I've now seen the artists sweat it out, I dont want to rip some low grade mp3 for free if I can help it, I feel bound to support them ... this music also comes from a culture i have relatively little to do with (it was a case of spot the hippie at the recent wiley show.. and this was in shoreditch, not some eski rave), so it takes a certain crossing of a cultural line, a few chances..... christ i must sound like a timid soul! but yknow what i mean.

..you just don't get with this when downloading or any sort of webshopping. its so facile. and fucking boring.

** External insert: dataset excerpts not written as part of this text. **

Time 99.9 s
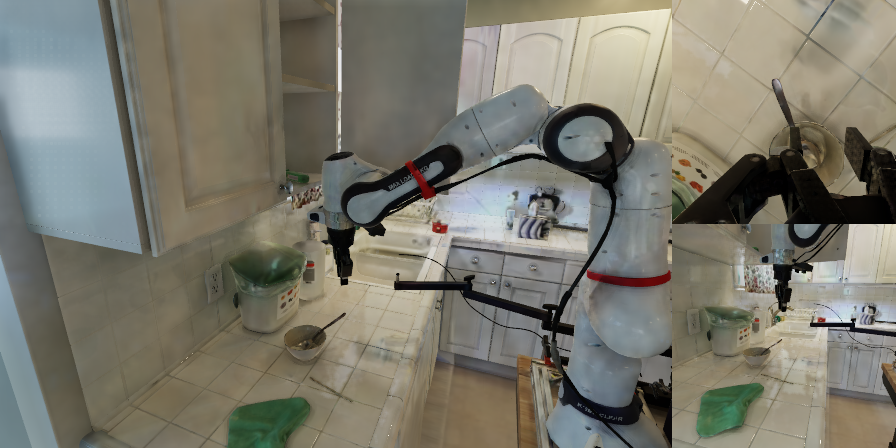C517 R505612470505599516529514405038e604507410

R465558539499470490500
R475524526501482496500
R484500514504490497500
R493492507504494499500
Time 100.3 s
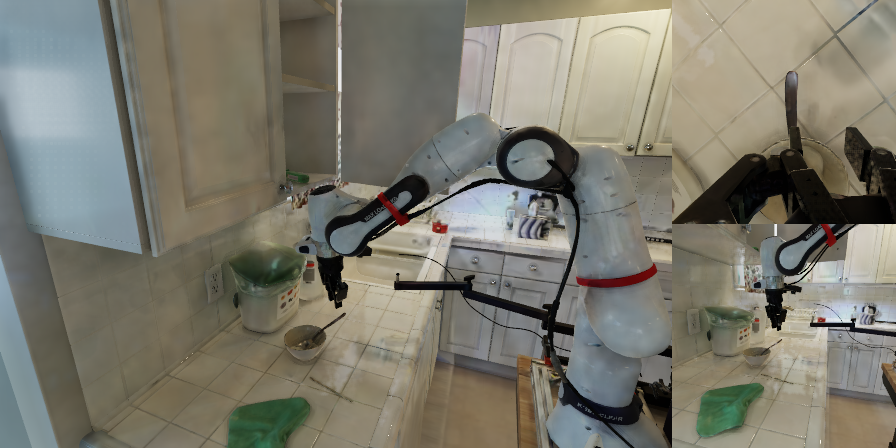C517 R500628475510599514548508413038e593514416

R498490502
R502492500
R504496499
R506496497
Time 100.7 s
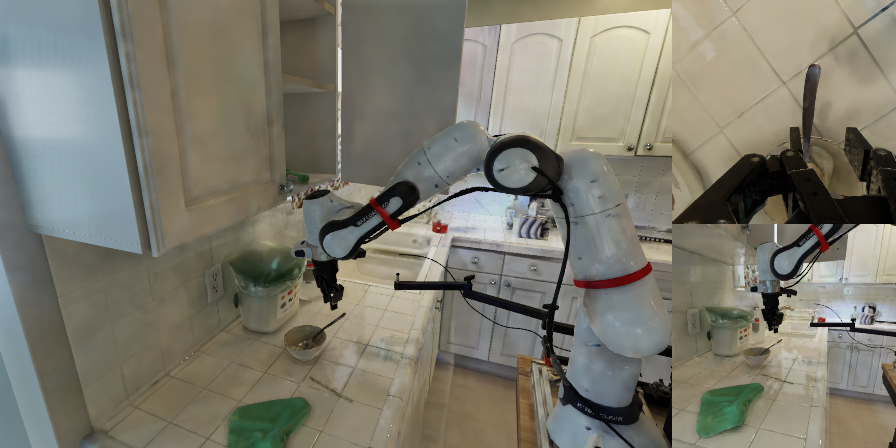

conversly, clicking away on amazon can be preferable to getting patronised by some indie-record store snob. but i think this belongs to another thread...
 

audiofelch

Active member
me too. recently, i've started lisetning to more radio tham i have done in years, and i think that's probably a reaction against having so much control over what music to listen to: i now want the music to be in someone else's hands, for them to make the choices. also, with radio you're involved in a kind of communal listening experience, rather than the cut-off private world of mp3 players.

I had a great time listening/surrendering to my jamaican neighbours throwing a party last night. bootlegged half of it.. some choice cuts in there.

shit, is it really creepy, or even legal recording yr neighbours noises?
 

mms

sometimes
I had a great time listening/surrendering to my jamaican neighbours throwing a party last night. bootlegged half of it.. some choice cuts in there.

shit, is it really creepy, or even legal recording yr neighbours noises?

thats weird but kinda lush, a very strange circumstance to be in sir, you shoulda popped around with some beer or wine.
 

DannyL

Wild Horses
is it really creepy, or even legal recording yr neighbours noises?

I can think of a worst case scenario where it would defintely be unethical :)

Great post mms. I haven't yet succumbed to buying an mp3 player. In part it was tightness, in part it's being annoyed at the iPod's ubiquity. Also, I enjoy paying attention to the environment when I'm out and about - maybe I won't bother now.

I think you're totally on the money ('scuse pun) in stating that there is now a much more limited range of economic opportunity for new artists. That's sad.